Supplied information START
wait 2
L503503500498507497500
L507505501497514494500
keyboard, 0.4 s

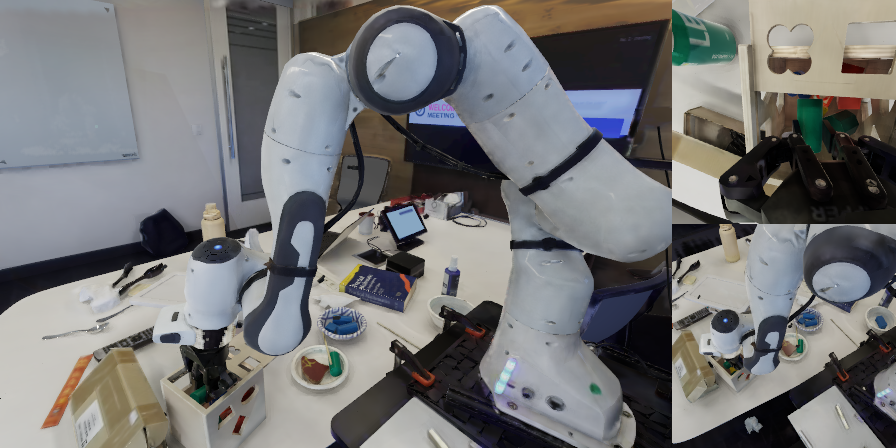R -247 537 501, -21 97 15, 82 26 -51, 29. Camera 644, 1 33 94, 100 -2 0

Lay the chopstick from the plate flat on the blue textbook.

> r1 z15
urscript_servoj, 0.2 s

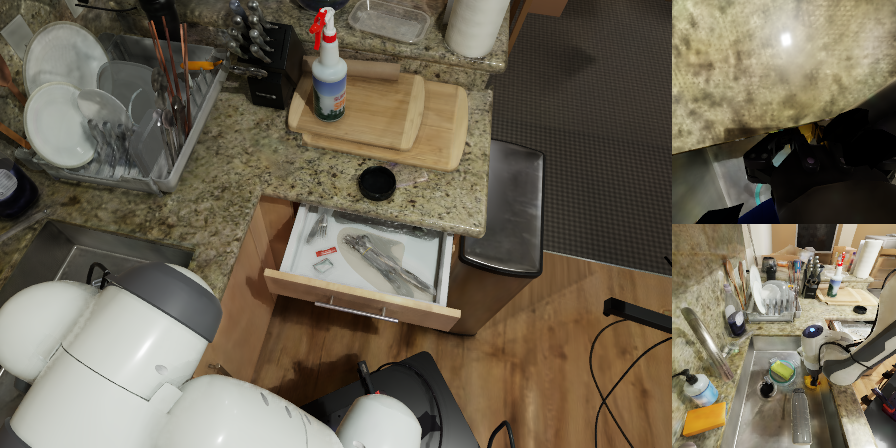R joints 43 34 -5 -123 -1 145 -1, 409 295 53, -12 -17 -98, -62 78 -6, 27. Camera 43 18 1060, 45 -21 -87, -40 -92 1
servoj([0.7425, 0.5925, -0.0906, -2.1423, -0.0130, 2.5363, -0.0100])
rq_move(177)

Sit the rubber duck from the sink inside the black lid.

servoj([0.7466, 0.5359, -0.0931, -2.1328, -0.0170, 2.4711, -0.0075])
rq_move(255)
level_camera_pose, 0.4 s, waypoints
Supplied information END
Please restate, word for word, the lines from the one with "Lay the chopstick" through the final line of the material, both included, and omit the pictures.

Lay the chopstick from the plate flat on the blue textbook.

> r1 z15
urscript_servoj, 0.2 s

R joints 43 34 -5 -123 -1 145 -1, 409 295 53, -12 -17 -98, -62 78 -6, 27. Camera 43 18 1060, 45 -21 -87, -40 -92 1
servoj([0.7425, 0.5925, -0.0906, -2.1423, -0.0130, 2.5363, -0.0100])
rq_move(177)

Sit the rubber duck from the sink inside the black lid.

servoj([0.7466, 0.5359, -0.0931, -2.1328, -0.0170, 2.4711, -0.0075])
rq_move(255)
level_camera_pose, 0.4 s, waypoints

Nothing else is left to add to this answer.